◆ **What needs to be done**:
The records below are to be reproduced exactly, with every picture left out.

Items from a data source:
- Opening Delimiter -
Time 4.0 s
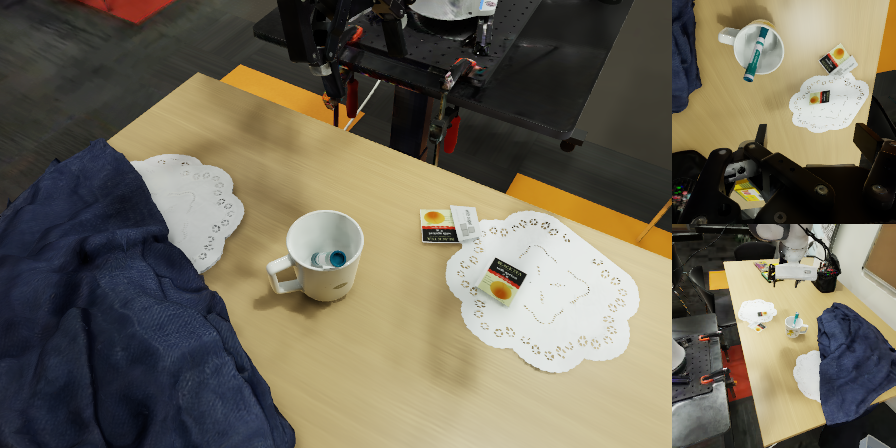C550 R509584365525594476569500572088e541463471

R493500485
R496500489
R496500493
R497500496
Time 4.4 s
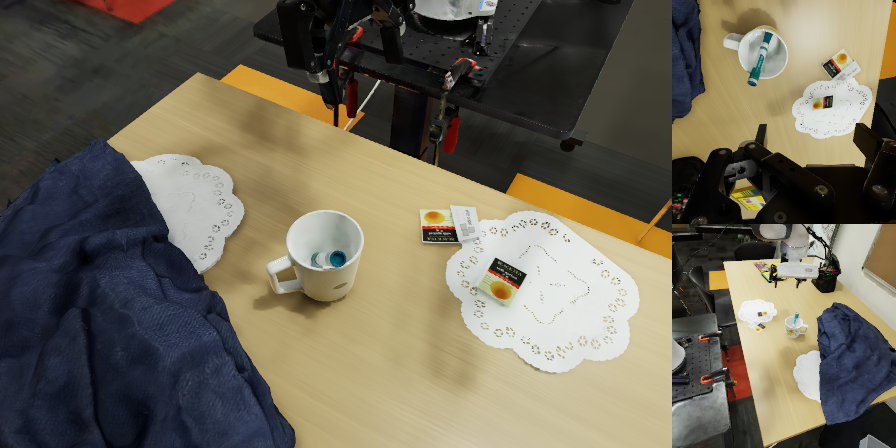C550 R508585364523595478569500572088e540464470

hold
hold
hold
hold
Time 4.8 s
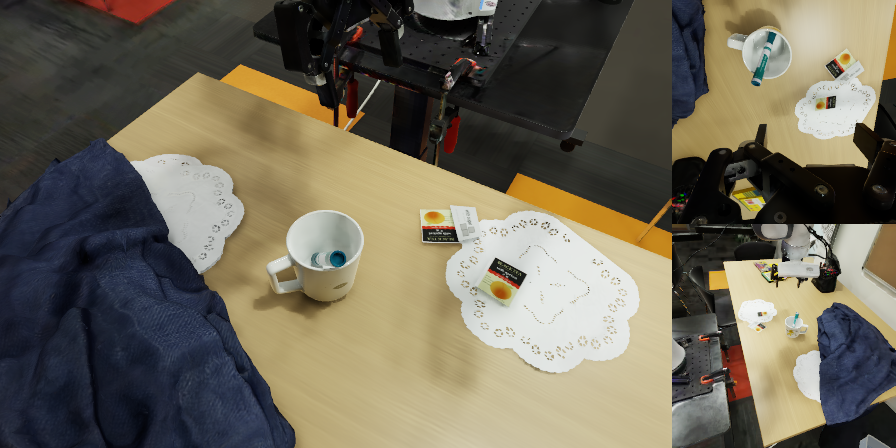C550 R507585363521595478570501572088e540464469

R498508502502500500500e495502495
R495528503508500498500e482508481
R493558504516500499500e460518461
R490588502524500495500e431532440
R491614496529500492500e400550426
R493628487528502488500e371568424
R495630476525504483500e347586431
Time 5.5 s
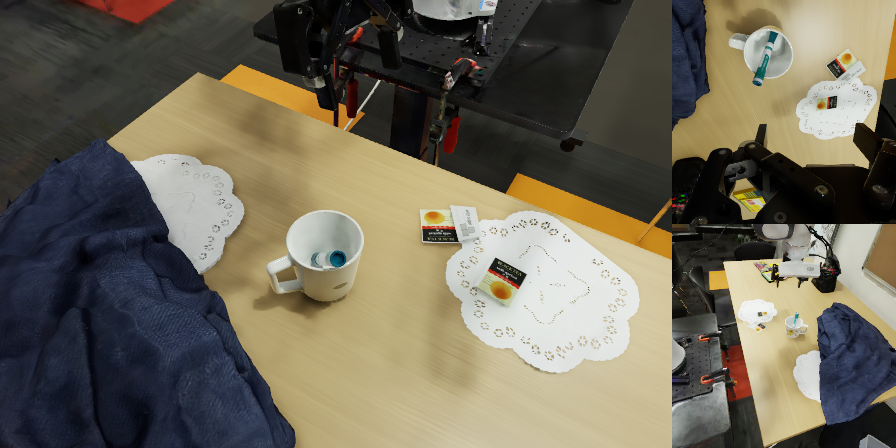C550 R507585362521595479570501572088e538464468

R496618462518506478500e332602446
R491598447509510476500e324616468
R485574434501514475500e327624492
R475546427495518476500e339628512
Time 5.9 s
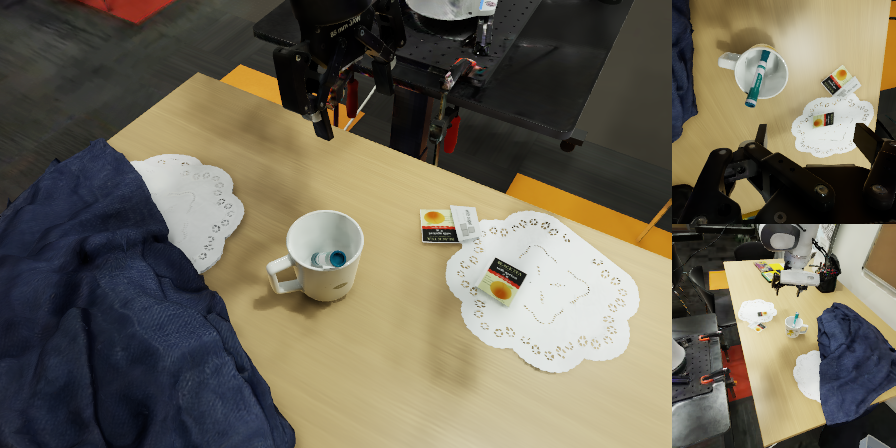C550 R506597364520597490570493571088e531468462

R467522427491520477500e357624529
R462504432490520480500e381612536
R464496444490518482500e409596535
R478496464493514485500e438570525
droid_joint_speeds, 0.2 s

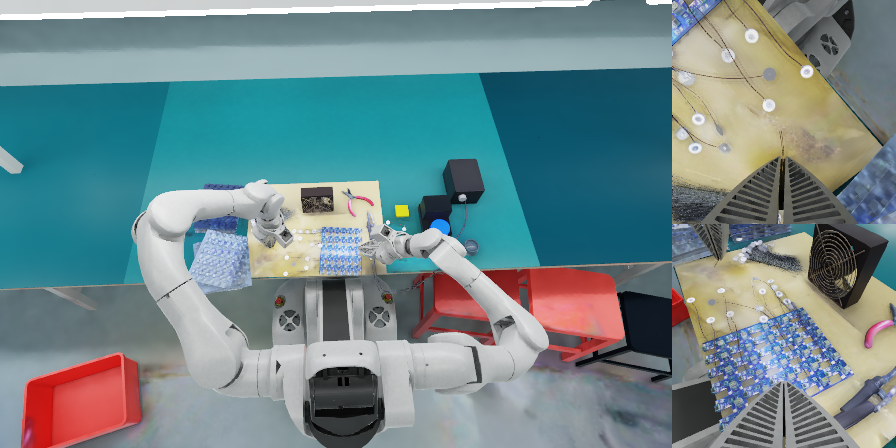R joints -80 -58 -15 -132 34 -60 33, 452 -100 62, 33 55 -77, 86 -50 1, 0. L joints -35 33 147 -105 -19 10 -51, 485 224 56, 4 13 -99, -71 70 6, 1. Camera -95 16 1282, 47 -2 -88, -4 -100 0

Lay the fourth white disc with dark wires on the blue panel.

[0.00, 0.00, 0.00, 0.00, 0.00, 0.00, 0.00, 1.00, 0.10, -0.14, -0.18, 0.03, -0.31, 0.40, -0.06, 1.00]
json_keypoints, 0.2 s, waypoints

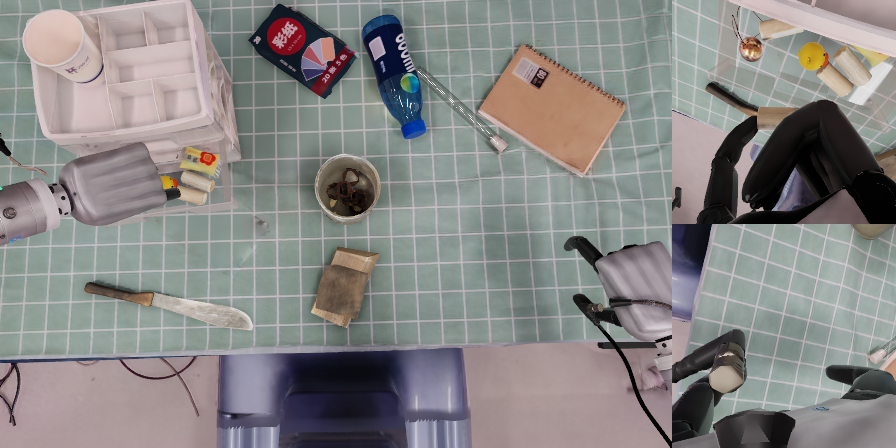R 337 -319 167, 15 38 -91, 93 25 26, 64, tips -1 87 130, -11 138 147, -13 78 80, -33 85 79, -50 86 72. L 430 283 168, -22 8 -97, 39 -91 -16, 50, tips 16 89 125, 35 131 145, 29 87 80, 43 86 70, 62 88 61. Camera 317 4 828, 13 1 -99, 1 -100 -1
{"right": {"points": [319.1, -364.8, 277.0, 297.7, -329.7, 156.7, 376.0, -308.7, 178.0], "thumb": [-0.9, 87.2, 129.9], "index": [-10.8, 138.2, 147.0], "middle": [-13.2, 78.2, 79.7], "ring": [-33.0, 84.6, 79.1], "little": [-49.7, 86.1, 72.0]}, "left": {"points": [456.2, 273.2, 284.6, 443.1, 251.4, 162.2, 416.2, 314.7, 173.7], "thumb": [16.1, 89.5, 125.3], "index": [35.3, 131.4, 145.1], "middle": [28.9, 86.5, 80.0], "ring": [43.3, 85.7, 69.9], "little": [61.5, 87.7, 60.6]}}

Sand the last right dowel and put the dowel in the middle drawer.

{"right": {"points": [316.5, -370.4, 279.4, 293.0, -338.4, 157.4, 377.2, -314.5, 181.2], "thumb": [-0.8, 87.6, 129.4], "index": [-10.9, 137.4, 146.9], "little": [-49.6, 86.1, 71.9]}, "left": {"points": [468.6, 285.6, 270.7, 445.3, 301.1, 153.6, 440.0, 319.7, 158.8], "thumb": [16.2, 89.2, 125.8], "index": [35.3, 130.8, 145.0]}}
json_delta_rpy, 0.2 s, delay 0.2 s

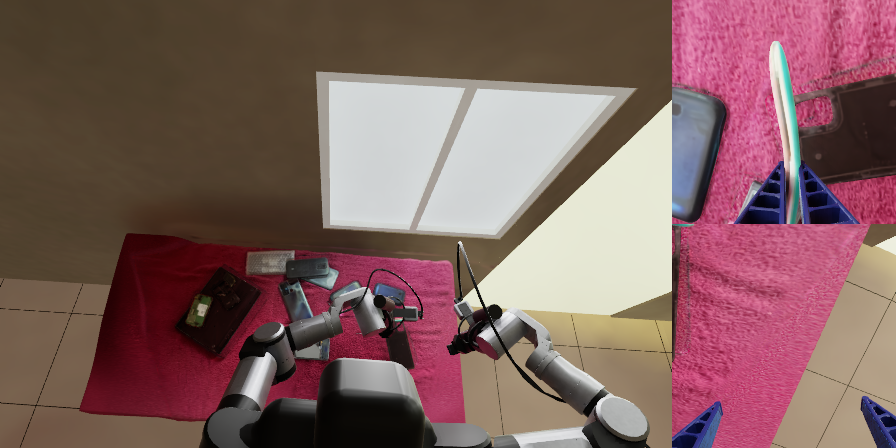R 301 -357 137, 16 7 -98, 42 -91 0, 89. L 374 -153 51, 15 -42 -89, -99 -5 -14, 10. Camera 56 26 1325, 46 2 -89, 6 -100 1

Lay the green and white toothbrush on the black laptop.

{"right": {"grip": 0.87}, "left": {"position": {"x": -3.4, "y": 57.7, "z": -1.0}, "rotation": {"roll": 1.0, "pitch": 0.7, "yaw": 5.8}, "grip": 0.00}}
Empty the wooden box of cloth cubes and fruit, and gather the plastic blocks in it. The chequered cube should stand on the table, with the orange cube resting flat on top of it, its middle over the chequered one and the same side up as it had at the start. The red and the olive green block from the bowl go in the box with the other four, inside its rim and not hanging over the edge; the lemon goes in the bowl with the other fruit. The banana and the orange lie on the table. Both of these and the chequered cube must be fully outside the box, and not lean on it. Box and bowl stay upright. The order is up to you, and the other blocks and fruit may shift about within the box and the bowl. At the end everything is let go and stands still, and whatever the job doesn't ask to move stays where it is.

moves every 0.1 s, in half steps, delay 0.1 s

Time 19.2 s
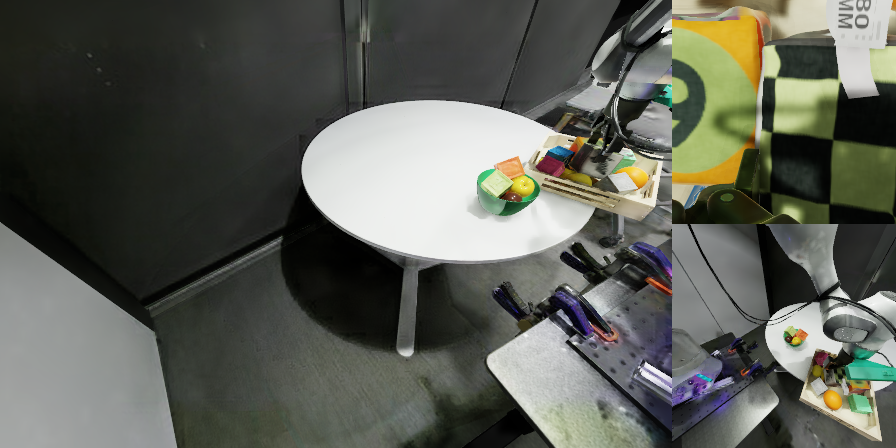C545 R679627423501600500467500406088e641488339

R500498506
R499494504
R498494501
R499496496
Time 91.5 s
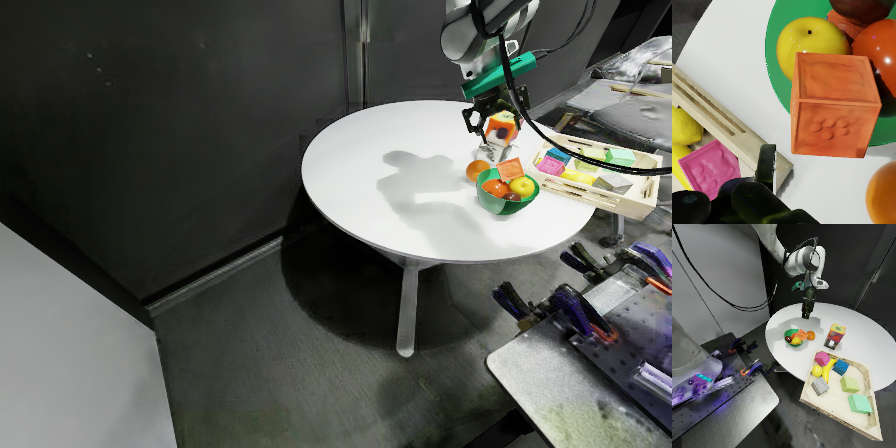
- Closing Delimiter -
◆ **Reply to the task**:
Time 4.0 s
C550 R509584365525594476569500572088e541463471

R493500485
R496500489
R496500493
R497500496
Time 4.4 s
C550 R508585364523595478569500572088e540464470

hold
hold
hold
hold
Time 4.8 s
C550 R507585363521595478570501572088e540464469

R498508502502500500500e495502495
R495528503508500498500e482508481
R493558504516500499500e460518461
R490588502524500495500e431532440
R491614496529500492500e400550426
R493628487528502488500e371568424
R495630476525504483500e347586431
Time 5.5 s
C550 R507585362521595479570501572088e538464468

R496618462518506478500e332602446
R491598447509510476500e324616468
R485574434501514475500e327624492
R475546427495518476500e339628512
Time 5.9 s
C550 R506597364520597490570493571088e531468462

R467522427491520477500e357624529
R462504432490520480500e381612536
R464496444490518482500e409596535
R478496464493514485500e438570525
droid_joint_speeds, 0.2 s

R joints -80 -58 -15 -132 34 -60 33, 452 -100 62, 33 55 -77, 86 -50 1, 0. L joints -35 33 147 -105 -19 10 -51, 485 224 56, 4 13 -99, -71 70 6, 1. Camera -95 16 1282, 47 -2 -88, -4 -100 0

Lay the fourth white disc with dark wires on the blue panel.

[0.00, 0.00, 0.00, 0.00, 0.00, 0.00, 0.00, 1.00, 0.10, -0.14, -0.18, 0.03, -0.31, 0.40, -0.06, 1.00]
json_keypoints, 0.2 s, waypoints

R 337 -319 167, 15 38 -91, 93 25 26, 64, tips -1 87 130, -11 138 147, -13 78 80, -33 85 79, -50 86 72. L 430 283 168, -22 8 -97, 39 -91 -16, 50, tips 16 89 125, 35 131 145, 29 87 80, 43 86 70, 62 88 61. Camera 317 4 828, 13 1 -99, 1 -100 -1
{"right": {"points": [319.1, -364.8, 277.0, 297.7, -329.7, 156.7, 376.0, -308.7, 178.0], "thumb": [-0.9, 87.2, 129.9], "index": [-10.8, 138.2, 147.0], "middle": [-13.2, 78.2, 79.7], "ring": [-33.0, 84.6, 79.1], "little": [-49.7, 86.1, 72.0]}, "left": {"points": [456.2, 273.2, 284.6, 443.1, 251.4, 162.2, 416.2, 314.7, 173.7], "thumb": [16.1, 89.5, 125.3], "index": [35.3, 131.4, 145.1], "middle": [28.9, 86.5, 80.0], "ring": [43.3, 85.7, 69.9], "little": [61.5, 87.7, 60.6]}}

Sand the last right dowel and put the dowel in the middle drawer.

{"right": {"points": [316.5, -370.4, 279.4, 293.0, -338.4, 157.4, 377.2, -314.5, 181.2], "thumb": [-0.8, 87.6, 129.4], "index": [-10.9, 137.4, 146.9], "little": [-49.6, 86.1, 71.9]}, "left": {"points": [468.6, 285.6, 270.7, 445.3, 301.1, 153.6, 440.0, 319.7, 158.8], "thumb": [16.2, 89.2, 125.8], "index": [35.3, 130.8, 145.0]}}
json_delta_rpy, 0.2 s, delay 0.2 s

R 301 -357 137, 16 7 -98, 42 -91 0, 89. L 374 -153 51, 15 -42 -89, -99 -5 -14, 10. Camera 56 26 1325, 46 2 -89, 6 -100 1

Lay the green and white toothbrush on the black laptop.

{"right": {"grip": 0.87}, "left": {"position": {"x": -3.4, "y": 57.7, "z": -1.0}, "rotation": {"roll": 1.0, "pitch": 0.7, "yaw": 5.8}, "grip": 0.00}}
Empty the wooden box of cloth cubes and fruit, and gather the plastic blocks in it. The chequered cube should stand on the table, with the orange cube resting flat on top of it, its middle over the chequered one and the same side up as it had at the start. The red and the olive green block from the bowl go in the box with the other four, inside its rim and not hanging over the edge; the lemon goes in the bowl with the other fruit. The banana and the orange lie on the table. Both of these and the chequered cube must be fully outside the box, and not lean on it. Box and bowl stay upright. The order is up to you, and the other blocks and fruit may shift about within the box and the bowl. At the end everything is let go and stands still, and whatever the job doesn't ask to move stays where it is.

moves every 0.1 s, in half steps, delay 0.1 s

Time 19.2 s
C545 R679627423501600500467500406088e641488339

R500498506
R499494504
R498494501
R499496496
Time 91.5 s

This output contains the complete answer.